AZ_BlueGoldMacaw02  macaw 1  macaw 2    

Gratitude List:
1. Macaw feather.  The feather appeared in my path one day as I was walking up the hill from the pond, and disappeared as magically as it appeared.  Parrots are symbols of communication, of knowing when to speak and when not to speak, of using language for healing, of ritual and ceremonial language.
2. Berry season.  Strawberries and vanilla ice cream.  Mulberries staining the fingers and mouths of small children.  Wineberries swelling on the briars.  The hard green nuggets of blackberries preparing their sweetness.  And the cherries from the ancient cherry tree by the old spring by Cabin Creek–a little wormy, but sweet, so sweet.
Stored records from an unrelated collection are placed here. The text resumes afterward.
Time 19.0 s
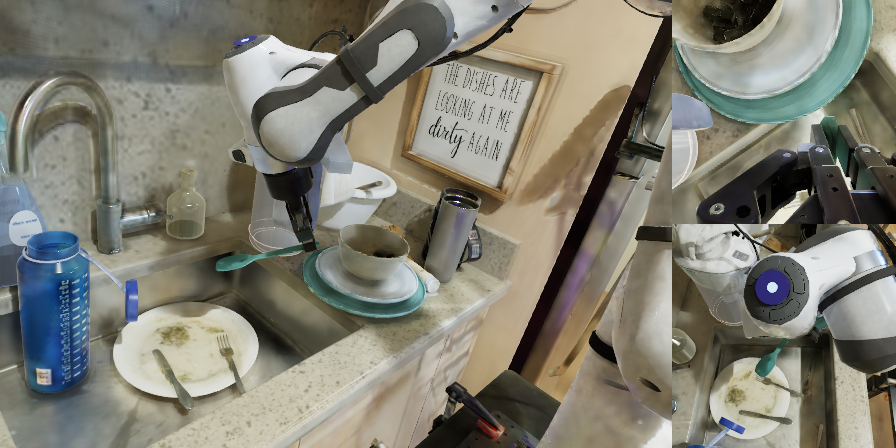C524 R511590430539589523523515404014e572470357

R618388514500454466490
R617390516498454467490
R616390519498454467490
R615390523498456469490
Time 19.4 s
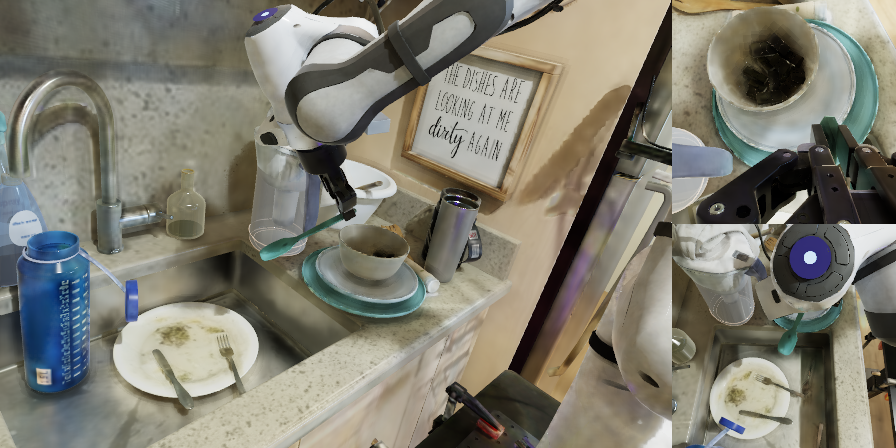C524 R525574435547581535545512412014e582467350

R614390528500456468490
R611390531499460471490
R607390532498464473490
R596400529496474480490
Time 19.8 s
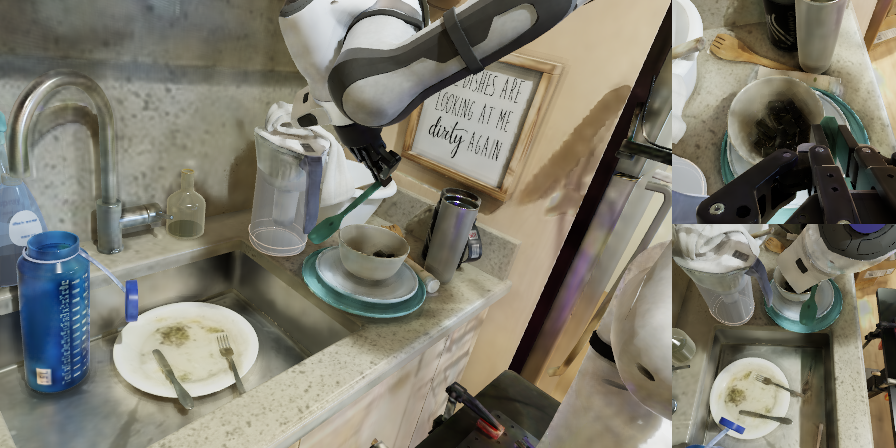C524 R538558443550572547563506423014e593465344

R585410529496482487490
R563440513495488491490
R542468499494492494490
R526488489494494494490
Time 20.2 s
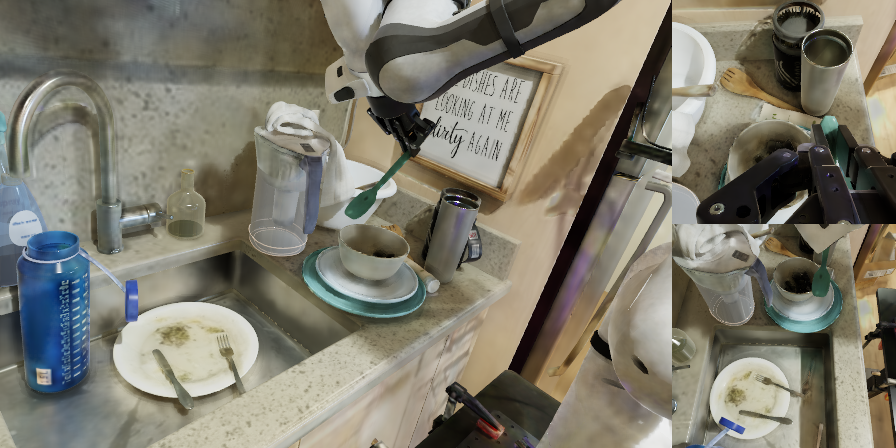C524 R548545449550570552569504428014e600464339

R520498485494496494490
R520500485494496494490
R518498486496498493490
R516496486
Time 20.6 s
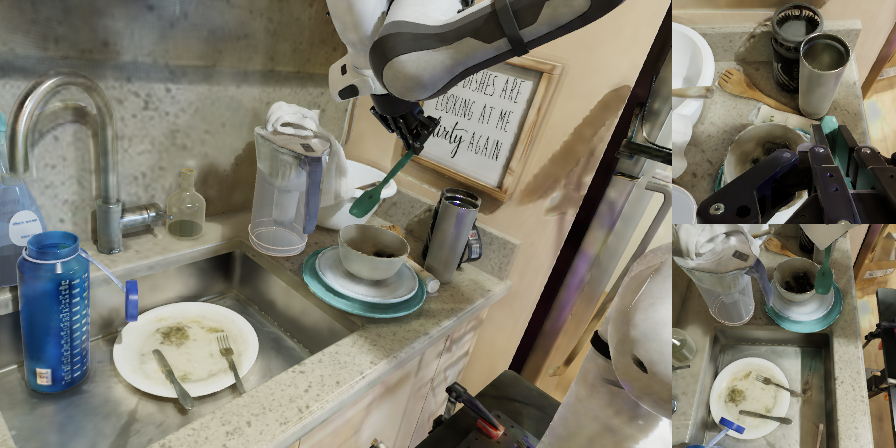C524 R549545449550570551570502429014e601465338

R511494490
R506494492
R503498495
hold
3. Reunions.  With friends on Friday night, we let the children stay up until 11 because they were having so much fun with each other, this second generation of the College Gang.  They made a whirlpool in Abby’s swimming pool, and played themselves dizzy and exhausted.  I think they might remember that evening for the rest of their lives.  I might, too.  One boy slept until two the following afternoon.
4. School.  I’ve written this and written this, how grateful I am about this work, these fine young people, these kind-hearted colleagues, Words and Language, and now the Completion of Year One.  I just don’t want to take any of it for granted.  I have so much mulling to do in the coming weeks about how this has changed my life, what it is calling me to become.
5. Silence.  Tomorrow I go on Retreat.  Three days of silence at the Jesuit Center in Wernersville.  It comes at the perfect time.

May we walk in Beauty!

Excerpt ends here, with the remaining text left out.